Apple isn’t a big player in this area yet, but in its quest to grow broader as well as taller, the company might try to create a smart home hub that redefines that realm, much the way its other products have brought significant advancement to their market segments.
Nor would it be prudent for any observer to ignore the potential of Microsoft, which is desperate to overcome the setbacks it has endured in consumer markets. With all its wealth and prowess, the Redmond, Washington company has repeatedly failed to create an iconic phone, a market-changing tablet or a game console that redefined amusement devices. The way things have been going, it is beginning to look like Microsoft’s future is mainly about grabbing territory that IBM is leaving or losing: glass houses and business computing clouds.
IBM, perhaps ironically, sounds more progressive than Microsoft these days, even if its financial results indicate that talk is a lot cheaper than industrial innovation. Still, even if what IBM seems to be saying about its Watson technologies is only partially true, Big Blue could well have technology that can enliven and animate many information based services. For instance, if Watson’s medical folk can bring an ear and a voice into operating theatres, giving surgeons a bit of real-time help the way navigation advice dispensed by Google Maps, a prominent place in medical history awaits. Or if Watson’s smart city technology, whether talking or not, can monitor water quality and ward off a tragedy like that in Flint, Michigan, Big Blue could become the agent of health and safety the public always wants, sometimes expects but doesn’t always receive.

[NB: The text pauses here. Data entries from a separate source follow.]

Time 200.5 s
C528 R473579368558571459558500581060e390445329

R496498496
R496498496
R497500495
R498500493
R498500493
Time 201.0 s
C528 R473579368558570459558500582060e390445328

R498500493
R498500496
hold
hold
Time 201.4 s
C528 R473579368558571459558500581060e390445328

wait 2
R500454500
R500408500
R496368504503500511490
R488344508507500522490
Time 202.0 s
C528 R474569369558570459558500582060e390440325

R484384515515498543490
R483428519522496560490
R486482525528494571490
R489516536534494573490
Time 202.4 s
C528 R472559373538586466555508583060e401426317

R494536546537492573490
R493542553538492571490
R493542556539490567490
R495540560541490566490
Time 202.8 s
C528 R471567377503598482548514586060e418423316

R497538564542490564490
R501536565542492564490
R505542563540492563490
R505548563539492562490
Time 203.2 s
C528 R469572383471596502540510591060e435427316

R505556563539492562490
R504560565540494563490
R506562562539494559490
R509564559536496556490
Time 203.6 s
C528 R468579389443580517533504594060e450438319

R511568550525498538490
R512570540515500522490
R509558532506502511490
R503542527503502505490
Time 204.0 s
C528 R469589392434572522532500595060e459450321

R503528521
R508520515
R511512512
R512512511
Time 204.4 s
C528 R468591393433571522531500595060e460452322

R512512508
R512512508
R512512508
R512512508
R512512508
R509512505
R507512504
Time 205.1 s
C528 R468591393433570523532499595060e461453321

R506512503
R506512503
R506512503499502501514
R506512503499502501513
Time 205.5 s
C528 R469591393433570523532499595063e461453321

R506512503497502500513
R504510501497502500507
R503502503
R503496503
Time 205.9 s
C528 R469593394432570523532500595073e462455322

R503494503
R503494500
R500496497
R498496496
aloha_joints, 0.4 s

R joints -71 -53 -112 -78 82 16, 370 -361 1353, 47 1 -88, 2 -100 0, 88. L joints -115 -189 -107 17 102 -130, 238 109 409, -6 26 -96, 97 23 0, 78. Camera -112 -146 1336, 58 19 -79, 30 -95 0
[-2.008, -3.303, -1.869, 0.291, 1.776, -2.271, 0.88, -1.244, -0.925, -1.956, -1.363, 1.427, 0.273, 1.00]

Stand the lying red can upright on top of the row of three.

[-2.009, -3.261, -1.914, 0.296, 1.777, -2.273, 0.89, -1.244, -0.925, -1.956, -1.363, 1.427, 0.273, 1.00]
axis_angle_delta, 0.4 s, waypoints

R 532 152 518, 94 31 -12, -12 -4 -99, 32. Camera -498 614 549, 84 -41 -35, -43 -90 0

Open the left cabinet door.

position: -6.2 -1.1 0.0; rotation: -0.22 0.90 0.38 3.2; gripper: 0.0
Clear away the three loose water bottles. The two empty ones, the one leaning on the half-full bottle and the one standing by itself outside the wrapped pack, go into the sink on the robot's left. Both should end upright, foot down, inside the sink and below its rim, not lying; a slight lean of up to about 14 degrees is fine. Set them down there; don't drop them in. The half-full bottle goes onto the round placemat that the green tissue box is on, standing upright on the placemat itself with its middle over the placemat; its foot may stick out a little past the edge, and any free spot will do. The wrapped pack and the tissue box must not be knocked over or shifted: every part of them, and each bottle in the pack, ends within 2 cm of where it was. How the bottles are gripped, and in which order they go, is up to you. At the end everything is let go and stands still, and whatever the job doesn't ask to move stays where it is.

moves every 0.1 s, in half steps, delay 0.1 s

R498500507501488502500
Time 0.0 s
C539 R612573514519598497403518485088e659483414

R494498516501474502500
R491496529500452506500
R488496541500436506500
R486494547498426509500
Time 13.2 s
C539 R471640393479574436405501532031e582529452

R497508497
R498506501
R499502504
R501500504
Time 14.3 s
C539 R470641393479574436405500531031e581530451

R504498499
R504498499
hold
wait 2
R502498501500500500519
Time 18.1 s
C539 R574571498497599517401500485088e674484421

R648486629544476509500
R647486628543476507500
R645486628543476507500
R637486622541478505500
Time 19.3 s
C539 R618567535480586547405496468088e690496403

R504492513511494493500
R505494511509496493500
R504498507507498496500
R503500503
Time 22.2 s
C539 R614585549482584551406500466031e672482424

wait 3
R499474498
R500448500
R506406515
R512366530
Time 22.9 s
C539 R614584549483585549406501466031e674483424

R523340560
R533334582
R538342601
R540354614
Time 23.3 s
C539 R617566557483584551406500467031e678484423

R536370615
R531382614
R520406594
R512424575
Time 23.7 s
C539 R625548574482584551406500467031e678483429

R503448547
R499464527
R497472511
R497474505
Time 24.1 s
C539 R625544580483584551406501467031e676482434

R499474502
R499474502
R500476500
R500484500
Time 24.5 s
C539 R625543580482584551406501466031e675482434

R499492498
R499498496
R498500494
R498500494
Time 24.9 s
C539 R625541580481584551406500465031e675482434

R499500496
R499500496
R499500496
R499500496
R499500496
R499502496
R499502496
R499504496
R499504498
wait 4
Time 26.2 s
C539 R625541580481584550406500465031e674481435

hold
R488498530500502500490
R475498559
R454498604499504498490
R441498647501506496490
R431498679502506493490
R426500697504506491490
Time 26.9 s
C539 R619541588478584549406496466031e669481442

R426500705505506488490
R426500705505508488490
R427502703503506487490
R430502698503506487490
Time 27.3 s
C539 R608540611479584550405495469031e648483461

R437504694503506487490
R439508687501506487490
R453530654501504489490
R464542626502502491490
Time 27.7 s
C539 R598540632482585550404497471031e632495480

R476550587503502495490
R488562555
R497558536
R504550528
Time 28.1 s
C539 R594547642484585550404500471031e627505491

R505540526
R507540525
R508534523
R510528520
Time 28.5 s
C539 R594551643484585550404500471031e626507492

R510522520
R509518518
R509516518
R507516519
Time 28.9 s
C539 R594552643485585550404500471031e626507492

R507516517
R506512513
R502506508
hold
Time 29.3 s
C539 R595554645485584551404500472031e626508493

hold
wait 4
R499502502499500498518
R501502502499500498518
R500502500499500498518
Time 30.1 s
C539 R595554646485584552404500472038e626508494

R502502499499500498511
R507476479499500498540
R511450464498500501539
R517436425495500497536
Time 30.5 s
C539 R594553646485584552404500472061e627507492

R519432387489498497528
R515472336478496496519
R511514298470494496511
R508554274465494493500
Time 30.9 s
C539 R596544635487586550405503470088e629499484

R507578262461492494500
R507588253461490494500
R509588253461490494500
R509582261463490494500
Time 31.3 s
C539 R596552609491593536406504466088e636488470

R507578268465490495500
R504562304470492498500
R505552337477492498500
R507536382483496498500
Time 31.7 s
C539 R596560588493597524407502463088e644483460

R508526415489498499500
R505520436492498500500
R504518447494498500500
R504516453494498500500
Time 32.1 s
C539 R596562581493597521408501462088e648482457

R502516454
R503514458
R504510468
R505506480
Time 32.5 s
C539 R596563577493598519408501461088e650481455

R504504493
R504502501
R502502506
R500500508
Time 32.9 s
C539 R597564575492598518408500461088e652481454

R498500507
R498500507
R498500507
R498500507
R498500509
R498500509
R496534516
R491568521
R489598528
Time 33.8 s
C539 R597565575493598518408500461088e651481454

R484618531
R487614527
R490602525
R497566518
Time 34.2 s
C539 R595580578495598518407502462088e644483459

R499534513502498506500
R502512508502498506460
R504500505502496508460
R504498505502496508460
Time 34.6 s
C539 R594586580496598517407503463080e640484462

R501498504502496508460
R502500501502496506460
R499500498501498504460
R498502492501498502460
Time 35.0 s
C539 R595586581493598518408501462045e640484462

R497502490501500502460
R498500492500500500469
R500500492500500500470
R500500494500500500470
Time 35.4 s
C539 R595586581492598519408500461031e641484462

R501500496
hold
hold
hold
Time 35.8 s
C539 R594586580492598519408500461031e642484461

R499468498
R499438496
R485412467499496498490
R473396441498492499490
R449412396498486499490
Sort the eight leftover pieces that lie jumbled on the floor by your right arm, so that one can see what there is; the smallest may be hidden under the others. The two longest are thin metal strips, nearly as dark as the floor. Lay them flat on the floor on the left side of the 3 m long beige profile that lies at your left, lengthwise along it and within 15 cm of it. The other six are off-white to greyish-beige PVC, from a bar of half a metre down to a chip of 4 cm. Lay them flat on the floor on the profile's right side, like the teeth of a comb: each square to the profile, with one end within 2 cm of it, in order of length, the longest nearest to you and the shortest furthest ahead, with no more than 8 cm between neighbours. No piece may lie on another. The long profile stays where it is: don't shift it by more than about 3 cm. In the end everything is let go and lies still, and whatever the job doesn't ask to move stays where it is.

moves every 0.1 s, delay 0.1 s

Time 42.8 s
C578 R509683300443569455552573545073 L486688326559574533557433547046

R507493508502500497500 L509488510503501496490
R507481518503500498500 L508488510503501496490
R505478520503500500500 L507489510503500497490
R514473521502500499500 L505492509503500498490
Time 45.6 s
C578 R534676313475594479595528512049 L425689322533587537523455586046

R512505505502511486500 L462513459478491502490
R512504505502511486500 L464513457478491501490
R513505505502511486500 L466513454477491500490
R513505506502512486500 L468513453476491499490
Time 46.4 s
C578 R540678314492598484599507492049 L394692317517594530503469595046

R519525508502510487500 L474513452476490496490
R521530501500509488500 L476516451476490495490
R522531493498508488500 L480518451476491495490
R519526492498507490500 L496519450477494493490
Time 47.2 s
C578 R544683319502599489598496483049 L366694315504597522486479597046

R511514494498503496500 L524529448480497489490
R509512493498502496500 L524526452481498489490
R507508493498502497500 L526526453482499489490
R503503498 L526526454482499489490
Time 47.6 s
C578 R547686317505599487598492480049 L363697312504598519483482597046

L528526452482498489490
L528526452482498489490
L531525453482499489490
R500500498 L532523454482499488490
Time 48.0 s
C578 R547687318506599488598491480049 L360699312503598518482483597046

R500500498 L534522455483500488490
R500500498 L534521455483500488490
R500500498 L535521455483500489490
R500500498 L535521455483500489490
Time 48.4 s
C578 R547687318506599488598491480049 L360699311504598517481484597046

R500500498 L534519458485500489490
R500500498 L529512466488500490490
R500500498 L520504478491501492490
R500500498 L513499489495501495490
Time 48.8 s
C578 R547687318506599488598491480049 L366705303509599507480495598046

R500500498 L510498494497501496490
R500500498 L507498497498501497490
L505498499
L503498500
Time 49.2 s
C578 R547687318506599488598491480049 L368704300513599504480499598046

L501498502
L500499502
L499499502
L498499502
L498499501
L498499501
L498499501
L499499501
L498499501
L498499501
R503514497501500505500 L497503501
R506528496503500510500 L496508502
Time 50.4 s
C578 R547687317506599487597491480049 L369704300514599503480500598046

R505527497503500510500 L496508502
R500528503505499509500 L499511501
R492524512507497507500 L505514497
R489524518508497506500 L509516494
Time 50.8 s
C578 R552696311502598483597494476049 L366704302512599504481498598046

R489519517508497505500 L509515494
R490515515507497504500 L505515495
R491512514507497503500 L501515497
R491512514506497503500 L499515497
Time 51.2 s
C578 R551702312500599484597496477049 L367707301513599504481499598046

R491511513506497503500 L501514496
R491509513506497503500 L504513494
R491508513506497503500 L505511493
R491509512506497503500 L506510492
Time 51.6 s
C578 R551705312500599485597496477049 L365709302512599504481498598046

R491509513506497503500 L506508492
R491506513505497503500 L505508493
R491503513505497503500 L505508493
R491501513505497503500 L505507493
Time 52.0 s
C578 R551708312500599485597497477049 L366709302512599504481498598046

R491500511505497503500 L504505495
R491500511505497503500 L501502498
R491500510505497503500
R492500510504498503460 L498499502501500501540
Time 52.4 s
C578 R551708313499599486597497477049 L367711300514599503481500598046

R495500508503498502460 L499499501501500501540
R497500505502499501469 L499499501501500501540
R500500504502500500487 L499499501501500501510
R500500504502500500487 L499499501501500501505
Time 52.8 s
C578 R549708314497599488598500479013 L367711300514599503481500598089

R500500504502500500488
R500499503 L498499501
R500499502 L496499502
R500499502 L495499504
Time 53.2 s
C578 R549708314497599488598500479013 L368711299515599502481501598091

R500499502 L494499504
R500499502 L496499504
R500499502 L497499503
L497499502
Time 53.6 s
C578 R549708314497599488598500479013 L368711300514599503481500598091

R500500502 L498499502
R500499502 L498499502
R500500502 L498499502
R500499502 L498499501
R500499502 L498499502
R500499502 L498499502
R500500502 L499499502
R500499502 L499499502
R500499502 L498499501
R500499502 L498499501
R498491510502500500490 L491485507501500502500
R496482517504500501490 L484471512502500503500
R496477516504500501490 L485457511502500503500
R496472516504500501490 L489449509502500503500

Notwithstanding its ambitious promotional efforts, though, IBM seems to be missing the boat. If it doesn’t soon show some real services for ordinary people, its potential market, like bored Bob Dylan in that IBM Watson ad, is going to just walk away. Right now anyone can affordably get the best advice Siri has to offer, and quite a few already do so. Many others, perhaps even more, have Google riding along as they drive, finding a course around traffic jams and, when asked, suggesting a place to get roadside chow or with hands free placing a phone call home. A few people simplify visits to an unfamiliar city with coaching by Cortana. And a small but significant and growing number have homes managed with the help of networked tablets that make our dwellings safer nodes on the Internet of Things.
People who care about IBM, particularly shareholders glancing at the exit, want to know what Warren Buffet must wonder amidst his worst nightmares: Where is Watson in all this? Buffett and IBM buffs may be saying, as Alexander Graham Bell once said under very different circumstances, “Come here, Mr. Watson, I want you.”